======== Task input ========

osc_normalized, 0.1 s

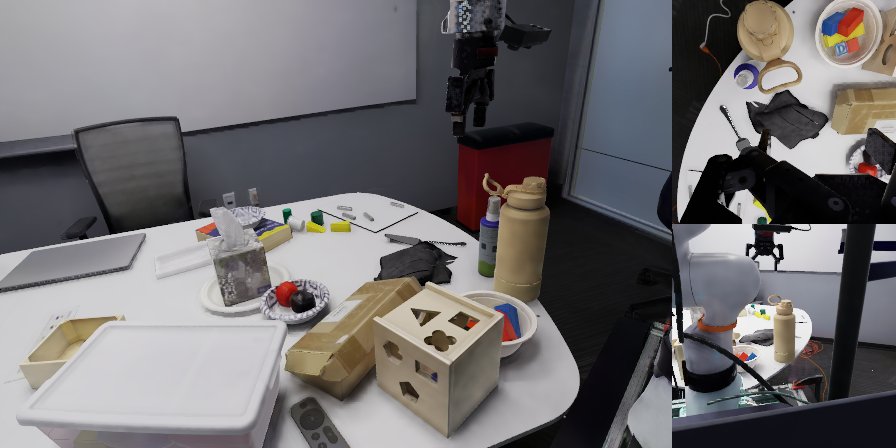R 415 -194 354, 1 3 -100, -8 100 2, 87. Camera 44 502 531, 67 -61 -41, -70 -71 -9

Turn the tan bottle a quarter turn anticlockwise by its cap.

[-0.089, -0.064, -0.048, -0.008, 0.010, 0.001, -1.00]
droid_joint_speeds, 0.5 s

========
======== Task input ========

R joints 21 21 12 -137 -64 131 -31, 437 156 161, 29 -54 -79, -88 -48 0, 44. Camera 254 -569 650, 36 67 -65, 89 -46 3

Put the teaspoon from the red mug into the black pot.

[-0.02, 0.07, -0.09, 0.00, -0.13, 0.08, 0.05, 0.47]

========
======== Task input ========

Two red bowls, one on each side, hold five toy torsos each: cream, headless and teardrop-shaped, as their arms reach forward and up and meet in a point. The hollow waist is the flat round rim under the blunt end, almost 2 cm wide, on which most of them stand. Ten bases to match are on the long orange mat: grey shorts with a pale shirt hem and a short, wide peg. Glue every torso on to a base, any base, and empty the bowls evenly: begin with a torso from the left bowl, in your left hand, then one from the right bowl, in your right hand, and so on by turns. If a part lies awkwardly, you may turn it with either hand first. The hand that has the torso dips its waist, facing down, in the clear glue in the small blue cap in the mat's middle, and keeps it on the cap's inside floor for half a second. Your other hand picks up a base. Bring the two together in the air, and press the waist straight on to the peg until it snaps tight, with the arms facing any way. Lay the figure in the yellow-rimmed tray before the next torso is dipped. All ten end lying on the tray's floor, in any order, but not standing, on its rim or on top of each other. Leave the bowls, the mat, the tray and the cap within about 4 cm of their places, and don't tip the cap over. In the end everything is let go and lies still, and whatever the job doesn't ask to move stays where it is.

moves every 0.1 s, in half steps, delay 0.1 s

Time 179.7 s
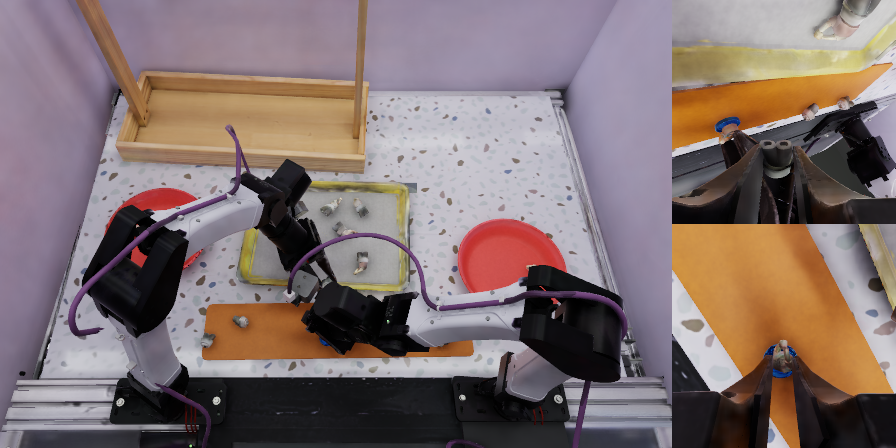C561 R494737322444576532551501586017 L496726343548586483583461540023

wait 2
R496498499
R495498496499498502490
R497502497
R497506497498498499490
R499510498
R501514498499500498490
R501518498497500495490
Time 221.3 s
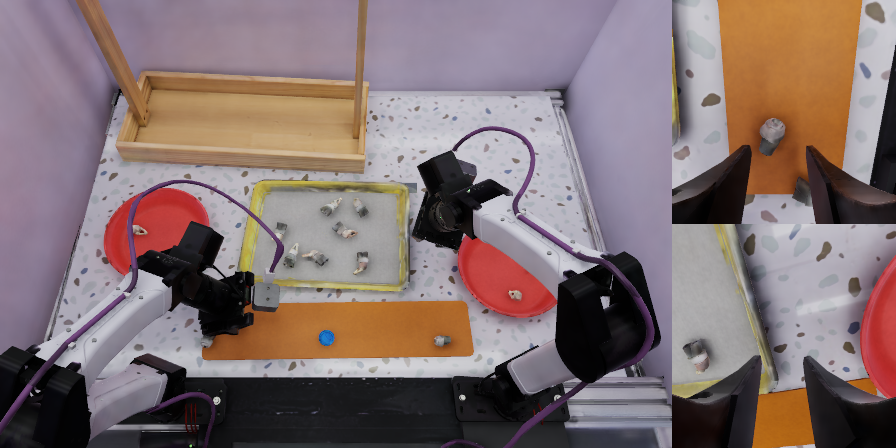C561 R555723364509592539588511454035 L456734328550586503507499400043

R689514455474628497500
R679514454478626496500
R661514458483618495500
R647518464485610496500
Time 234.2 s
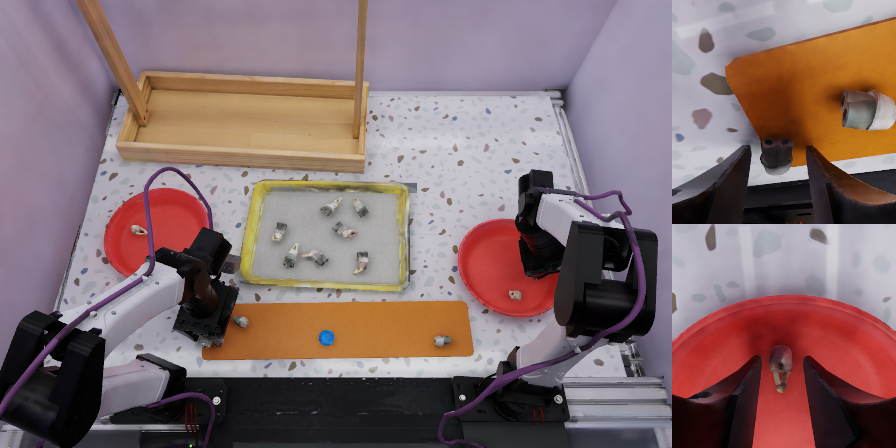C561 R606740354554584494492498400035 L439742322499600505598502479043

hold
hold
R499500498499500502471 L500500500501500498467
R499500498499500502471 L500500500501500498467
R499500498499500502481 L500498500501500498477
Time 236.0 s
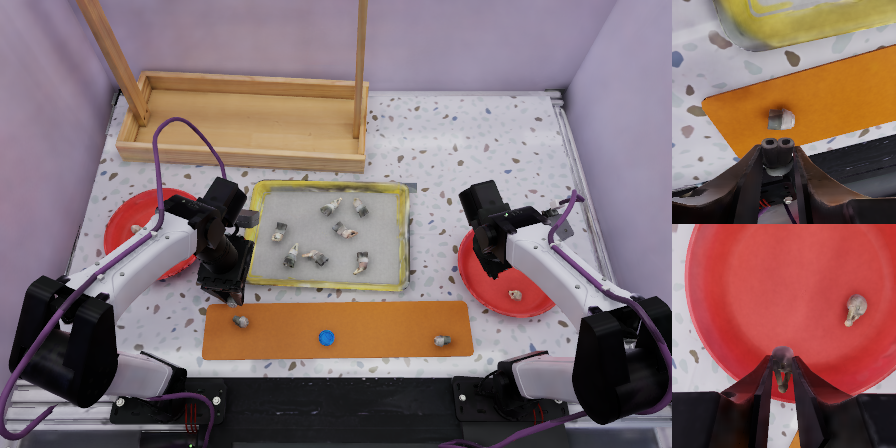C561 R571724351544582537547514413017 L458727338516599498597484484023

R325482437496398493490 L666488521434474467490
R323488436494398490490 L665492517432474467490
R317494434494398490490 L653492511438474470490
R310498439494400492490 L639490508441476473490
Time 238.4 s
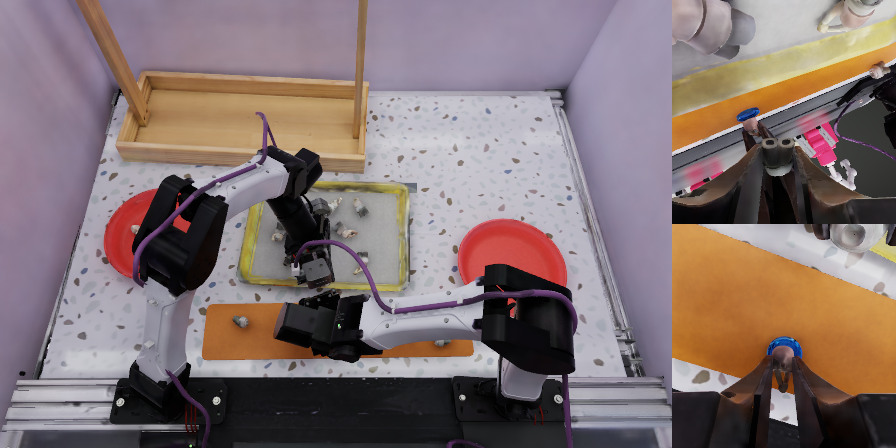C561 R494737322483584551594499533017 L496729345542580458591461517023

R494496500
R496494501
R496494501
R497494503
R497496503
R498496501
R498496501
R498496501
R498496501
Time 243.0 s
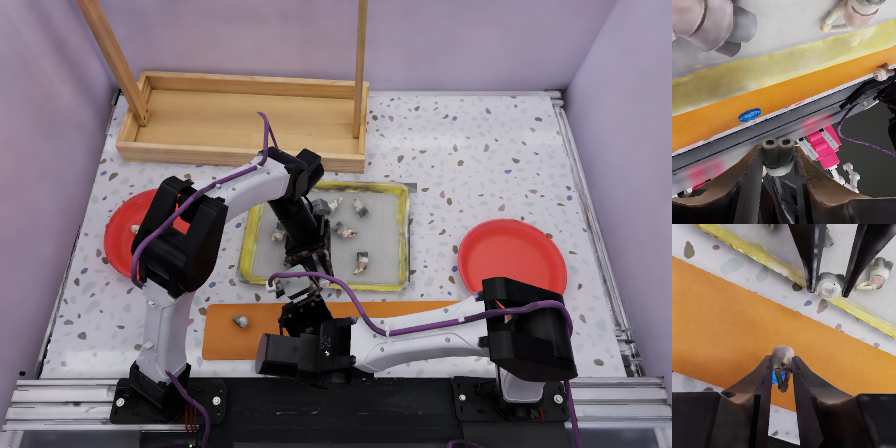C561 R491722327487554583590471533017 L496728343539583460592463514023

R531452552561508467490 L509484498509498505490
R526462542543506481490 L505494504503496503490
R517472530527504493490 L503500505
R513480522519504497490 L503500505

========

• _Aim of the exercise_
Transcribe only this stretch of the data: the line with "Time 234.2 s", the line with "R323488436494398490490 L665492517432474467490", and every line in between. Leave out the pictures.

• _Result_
Time 234.2 s
C561 R606740354554584494492498400035 L439742322499600505598502479043

hold
hold
R499500498499500502471 L500500500501500498467
R499500498499500502471 L500500500501500498467
R499500498499500502481 L500498500501500498477
Time 236.0 s
C561 R571724351544582537547514413017 L458727338516599498597484484023

R325482437496398493490 L666488521434474467490
R323488436494398490490 L665492517432474467490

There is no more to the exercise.